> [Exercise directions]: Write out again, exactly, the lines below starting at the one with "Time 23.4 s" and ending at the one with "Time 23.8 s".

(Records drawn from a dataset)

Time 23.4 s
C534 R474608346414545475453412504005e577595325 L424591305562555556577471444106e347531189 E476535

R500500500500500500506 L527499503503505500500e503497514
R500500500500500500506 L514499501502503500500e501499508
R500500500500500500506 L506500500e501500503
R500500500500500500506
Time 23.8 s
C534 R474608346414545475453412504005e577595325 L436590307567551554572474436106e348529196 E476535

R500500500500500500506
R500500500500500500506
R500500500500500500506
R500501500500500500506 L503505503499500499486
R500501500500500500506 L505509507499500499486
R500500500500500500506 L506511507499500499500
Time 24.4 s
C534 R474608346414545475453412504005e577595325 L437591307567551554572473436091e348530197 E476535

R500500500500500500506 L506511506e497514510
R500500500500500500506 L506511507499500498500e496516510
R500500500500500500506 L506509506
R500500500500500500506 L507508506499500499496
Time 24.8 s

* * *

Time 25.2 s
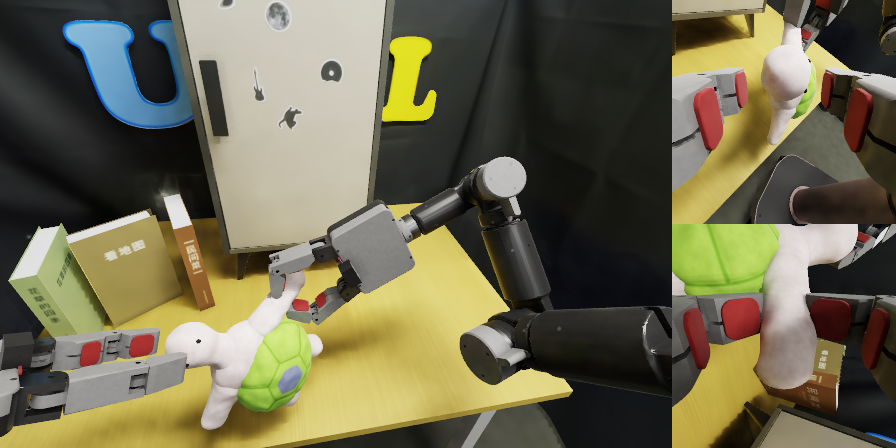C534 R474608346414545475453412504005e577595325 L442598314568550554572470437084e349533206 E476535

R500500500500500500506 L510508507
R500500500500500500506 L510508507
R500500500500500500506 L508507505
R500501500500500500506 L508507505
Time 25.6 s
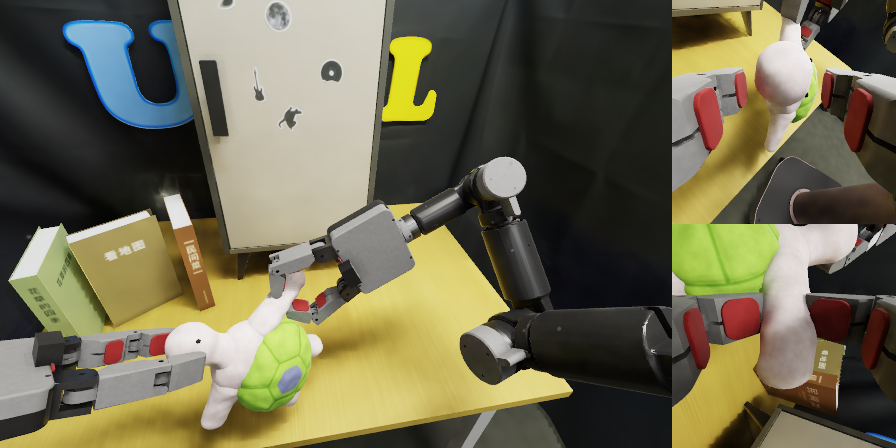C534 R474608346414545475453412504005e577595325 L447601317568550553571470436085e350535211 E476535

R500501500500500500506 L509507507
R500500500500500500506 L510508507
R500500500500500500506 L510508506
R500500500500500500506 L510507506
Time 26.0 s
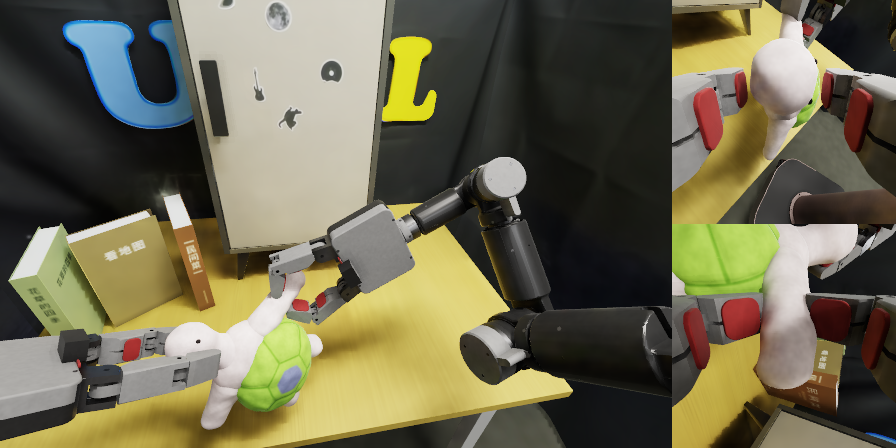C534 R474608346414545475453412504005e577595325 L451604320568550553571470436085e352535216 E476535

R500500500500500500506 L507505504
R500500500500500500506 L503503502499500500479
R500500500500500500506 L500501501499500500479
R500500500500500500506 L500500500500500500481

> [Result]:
Time 23.4 s
C534 R474608346414545475453412504005e577595325 L424591305562555556577471444106e347531189 E476535

R500500500500500500506 L527499503503505500500e503497514
R500500500500500500506 L514499501502503500500e501499508
R500500500500500500506 L506500500e501500503
R500500500500500500506
Time 23.8 s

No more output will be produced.